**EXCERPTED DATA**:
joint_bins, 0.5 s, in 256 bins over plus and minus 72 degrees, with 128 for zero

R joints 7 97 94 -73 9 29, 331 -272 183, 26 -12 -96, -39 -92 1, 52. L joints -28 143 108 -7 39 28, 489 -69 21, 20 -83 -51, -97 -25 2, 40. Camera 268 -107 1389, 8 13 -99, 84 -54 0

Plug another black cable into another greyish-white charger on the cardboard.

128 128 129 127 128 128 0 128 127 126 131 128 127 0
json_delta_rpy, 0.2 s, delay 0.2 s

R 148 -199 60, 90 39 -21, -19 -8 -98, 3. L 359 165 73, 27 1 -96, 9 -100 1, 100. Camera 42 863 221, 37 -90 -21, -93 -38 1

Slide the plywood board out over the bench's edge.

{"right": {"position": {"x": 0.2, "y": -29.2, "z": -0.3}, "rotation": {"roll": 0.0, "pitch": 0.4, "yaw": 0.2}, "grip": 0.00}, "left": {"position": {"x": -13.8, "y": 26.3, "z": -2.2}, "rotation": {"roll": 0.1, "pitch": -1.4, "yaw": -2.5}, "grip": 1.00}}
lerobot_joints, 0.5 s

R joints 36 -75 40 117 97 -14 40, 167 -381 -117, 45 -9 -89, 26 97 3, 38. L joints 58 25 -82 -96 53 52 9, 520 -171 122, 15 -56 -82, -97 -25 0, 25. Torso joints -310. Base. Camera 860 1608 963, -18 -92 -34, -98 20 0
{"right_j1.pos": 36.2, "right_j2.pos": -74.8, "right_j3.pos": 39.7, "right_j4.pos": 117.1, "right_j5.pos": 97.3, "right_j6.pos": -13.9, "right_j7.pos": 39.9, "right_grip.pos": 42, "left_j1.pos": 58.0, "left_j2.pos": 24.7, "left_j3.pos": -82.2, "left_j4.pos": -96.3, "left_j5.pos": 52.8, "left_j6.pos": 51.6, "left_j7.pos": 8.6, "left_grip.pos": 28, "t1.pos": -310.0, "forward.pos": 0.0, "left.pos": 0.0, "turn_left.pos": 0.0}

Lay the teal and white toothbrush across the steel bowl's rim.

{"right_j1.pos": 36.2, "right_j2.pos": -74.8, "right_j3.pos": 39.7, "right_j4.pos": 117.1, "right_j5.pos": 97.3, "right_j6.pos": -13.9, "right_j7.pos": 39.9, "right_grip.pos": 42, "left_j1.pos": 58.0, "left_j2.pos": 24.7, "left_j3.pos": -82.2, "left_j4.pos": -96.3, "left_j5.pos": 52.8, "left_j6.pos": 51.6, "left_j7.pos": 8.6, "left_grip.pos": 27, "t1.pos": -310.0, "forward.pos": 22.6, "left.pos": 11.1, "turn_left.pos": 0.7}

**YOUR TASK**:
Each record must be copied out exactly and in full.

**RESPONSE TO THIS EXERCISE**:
joint_bins, 0.5 s, in 256 bins over plus and minus 72 degrees, with 128 for zero

R joints 7 97 94 -73 9 29, 331 -272 183, 26 -12 -96, -39 -92 1, 52. L joints -28 143 108 -7 39 28, 489 -69 21, 20 -83 -51, -97 -25 2, 40. Camera 268 -107 1389, 8 13 -99, 84 -54 0

Plug another black cable into another greyish-white charger on the cardboard.

128 128 129 127 128 128 0 128 127 126 131 128 127 0
json_delta_rpy, 0.2 s, delay 0.2 s

R 148 -199 60, 90 39 -21, -19 -8 -98, 3. L 359 165 73, 27 1 -96, 9 -100 1, 100. Camera 42 863 221, 37 -90 -21, -93 -38 1

Slide the plywood board out over the bench's edge.

{"right": {"position": {"x": 0.2, "y": -29.2, "z": -0.3}, "rotation": {"roll": 0.0, "pitch": 0.4, "yaw": 0.2}, "grip": 0.00}, "left": {"position": {"x": -13.8, "y": 26.3, "z": -2.2}, "rotation": {"roll": 0.1, "pitch": -1.4, "yaw": -2.5}, "grip": 1.00}}
lerobot_joints, 0.5 s

R joints 36 -75 40 117 97 -14 40, 167 -381 -117, 45 -9 -89, 26 97 3, 38. L joints 58 25 -82 -96 53 52 9, 520 -171 122, 15 -56 -82, -97 -25 0, 25. Torso joints -310. Base. Camera 860 1608 963, -18 -92 -34, -98 20 0
{"right_j1.pos": 36.2, "right_j2.pos": -74.8, "right_j3.pos": 39.7, "right_j4.pos": 117.1, "right_j5.pos": 97.3, "right_j6.pos": -13.9, "right_j7.pos": 39.9, "right_grip.pos": 42, "left_j1.pos": 58.0, "left_j2.pos": 24.7, "left_j3.pos": -82.2, "left_j4.pos": -96.3, "left_j5.pos": 52.8, "left_j6.pos": 51.6, "left_j7.pos": 8.6, "left_grip.pos": 28, "t1.pos": -310.0, "forward.pos": 0.0, "left.pos": 0.0, "turn_left.pos": 0.0}

Lay the teal and white toothbrush across the steel bowl's rim.

{"right_j1.pos": 36.2, "right_j2.pos": -74.8, "right_j3.pos": 39.7, "right_j4.pos": 117.1, "right_j5.pos": 97.3, "right_j6.pos": -13.9, "right_j7.pos": 39.9, "right_grip.pos": 42, "left_j1.pos": 58.0, "left_j2.pos": 24.7, "left_j3.pos": -82.2, "left_j4.pos": -96.3, "left_j5.pos": 52.8, "left_j6.pos": 51.6, "left_j7.pos": 8.6, "left_grip.pos": 27, "t1.pos": -310.0, "forward.pos": 22.6, "left.pos": 11.1, "turn_left.pos": 0.7}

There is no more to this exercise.